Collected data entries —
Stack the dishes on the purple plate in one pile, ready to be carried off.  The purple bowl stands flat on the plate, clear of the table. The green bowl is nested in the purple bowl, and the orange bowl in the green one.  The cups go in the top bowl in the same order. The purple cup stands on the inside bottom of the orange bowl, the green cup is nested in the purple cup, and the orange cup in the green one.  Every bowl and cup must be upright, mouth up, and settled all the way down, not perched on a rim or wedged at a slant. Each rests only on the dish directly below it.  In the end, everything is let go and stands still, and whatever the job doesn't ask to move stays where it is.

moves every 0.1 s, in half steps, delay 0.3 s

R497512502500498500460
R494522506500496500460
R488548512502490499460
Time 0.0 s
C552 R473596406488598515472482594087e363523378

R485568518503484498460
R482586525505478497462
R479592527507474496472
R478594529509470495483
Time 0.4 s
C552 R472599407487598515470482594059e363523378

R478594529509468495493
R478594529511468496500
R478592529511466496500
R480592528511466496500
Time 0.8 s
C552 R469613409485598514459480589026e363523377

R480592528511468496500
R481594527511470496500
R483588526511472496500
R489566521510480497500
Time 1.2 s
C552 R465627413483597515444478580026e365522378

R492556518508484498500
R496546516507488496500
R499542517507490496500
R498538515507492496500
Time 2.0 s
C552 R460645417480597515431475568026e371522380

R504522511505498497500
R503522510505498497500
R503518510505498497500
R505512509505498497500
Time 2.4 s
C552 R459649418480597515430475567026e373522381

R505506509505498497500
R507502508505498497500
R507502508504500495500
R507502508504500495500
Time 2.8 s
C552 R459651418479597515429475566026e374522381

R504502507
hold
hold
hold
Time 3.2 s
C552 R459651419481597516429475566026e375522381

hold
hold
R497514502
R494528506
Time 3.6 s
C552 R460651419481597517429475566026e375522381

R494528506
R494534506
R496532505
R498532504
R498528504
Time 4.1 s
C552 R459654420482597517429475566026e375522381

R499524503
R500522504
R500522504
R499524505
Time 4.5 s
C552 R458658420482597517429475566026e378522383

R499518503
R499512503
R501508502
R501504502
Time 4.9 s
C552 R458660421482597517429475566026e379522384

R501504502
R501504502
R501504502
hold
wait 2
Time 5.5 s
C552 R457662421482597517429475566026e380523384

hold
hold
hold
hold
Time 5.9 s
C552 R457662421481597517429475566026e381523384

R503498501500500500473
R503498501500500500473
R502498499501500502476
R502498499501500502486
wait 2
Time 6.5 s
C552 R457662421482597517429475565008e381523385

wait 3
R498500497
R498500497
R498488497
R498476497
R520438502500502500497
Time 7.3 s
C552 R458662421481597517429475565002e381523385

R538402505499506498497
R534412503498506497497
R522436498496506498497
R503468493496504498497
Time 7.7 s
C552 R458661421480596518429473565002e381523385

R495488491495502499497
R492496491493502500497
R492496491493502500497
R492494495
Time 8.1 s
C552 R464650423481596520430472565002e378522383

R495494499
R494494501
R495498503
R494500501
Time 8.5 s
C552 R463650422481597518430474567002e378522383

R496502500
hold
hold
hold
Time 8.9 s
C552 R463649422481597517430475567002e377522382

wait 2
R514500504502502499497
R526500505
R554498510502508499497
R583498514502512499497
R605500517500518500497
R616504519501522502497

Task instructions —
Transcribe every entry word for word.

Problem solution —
Stack the dishes on the purple plate in one pile, ready to be carried off.  The purple bowl stands flat on the plate, clear of the table. The green bowl is nested in the purple bowl, and the orange bowl in the green one.  The cups go in the top bowl in the same order. The purple cup stands on the inside bottom of the orange bowl, the green cup is nested in the purple cup, and the orange cup in the green one.  Every bowl and cup must be upright, mouth up, and settled all the way down, not perched on a rim or wedged at a slant. Each rests only on the dish directly below it.  In the end, everything is let go and stands still, and whatever the job doesn't ask to move stays where it is.

moves every 0.1 s, in half steps, delay 0.3 s

R497512502500498500460
R494522506500496500460
R488548512502490499460
Time 0.0 s
C552 R473596406488598515472482594087e363523378

R485568518503484498460
R482586525505478497462
R479592527507474496472
R478594529509470495483
Time 0.4 s
C552 R472599407487598515470482594059e363523378

R478594529509468495493
R478594529511468496500
R478592529511466496500
R480592528511466496500
Time 0.8 s
C552 R469613409485598514459480589026e363523377

R480592528511468496500
R481594527511470496500
R483588526511472496500
R489566521510480497500
Time 1.2 s
C552 R465627413483597515444478580026e365522378

R492556518508484498500
R496546516507488496500
R499542517507490496500
R498538515507492496500
Time 2.0 s
C552 R460645417480597515431475568026e371522380

R504522511505498497500
R503522510505498497500
R503518510505498497500
R505512509505498497500
Time 2.4 s
C552 R459649418480597515430475567026e373522381

R505506509505498497500
R507502508505498497500
R507502508504500495500
R507502508504500495500
Time 2.8 s
C552 R459651418479597515429475566026e374522381

R504502507
hold
hold
hold
Time 3.2 s
C552 R459651419481597516429475566026e375522381

hold
hold
R497514502
R494528506
Time 3.6 s
C552 R460651419481597517429475566026e375522381

R494528506
R494534506
R496532505
R498532504
R498528504
Time 4.1 s
C552 R459654420482597517429475566026e375522381

R499524503
R500522504
R500522504
R499524505
Time 4.5 s
C552 R458658420482597517429475566026e378522383

R499518503
R499512503
R501508502
R501504502
Time 4.9 s
C552 R458660421482597517429475566026e379522384

R501504502
R501504502
R501504502
hold
wait 2
Time 5.5 s
C552 R457662421482597517429475566026e380523384

hold
hold
hold
hold
Time 5.9 s
C552 R457662421481597517429475566026e381523384

R503498501500500500473
R503498501500500500473
R502498499501500502476
R502498499501500502486
wait 2
Time 6.5 s
C552 R457662421482597517429475565008e381523385

wait 3
R498500497
R498500497
R498488497
R498476497
R520438502500502500497
Time 7.3 s
C552 R458662421481597517429475565002e381523385

R538402505499506498497
R534412503498506497497
R522436498496506498497
R503468493496504498497
Time 7.7 s
C552 R458661421480596518429473565002e381523385

R495488491495502499497
R492496491493502500497
R492496491493502500497
R492494495
Time 8.1 s
C552 R464650423481596520430472565002e378522383

R495494499
R494494501
R495498503
R494500501
Time 8.5 s
C552 R463650422481597518430474567002e378522383

R496502500
hold
hold
hold
Time 8.9 s
C552 R463649422481597517430475567002e377522382

wait 2
R514500504502502499497
R526500505
R554498510502508499497
R583498514502512499497
R605500517500518500497
R616504519501522502497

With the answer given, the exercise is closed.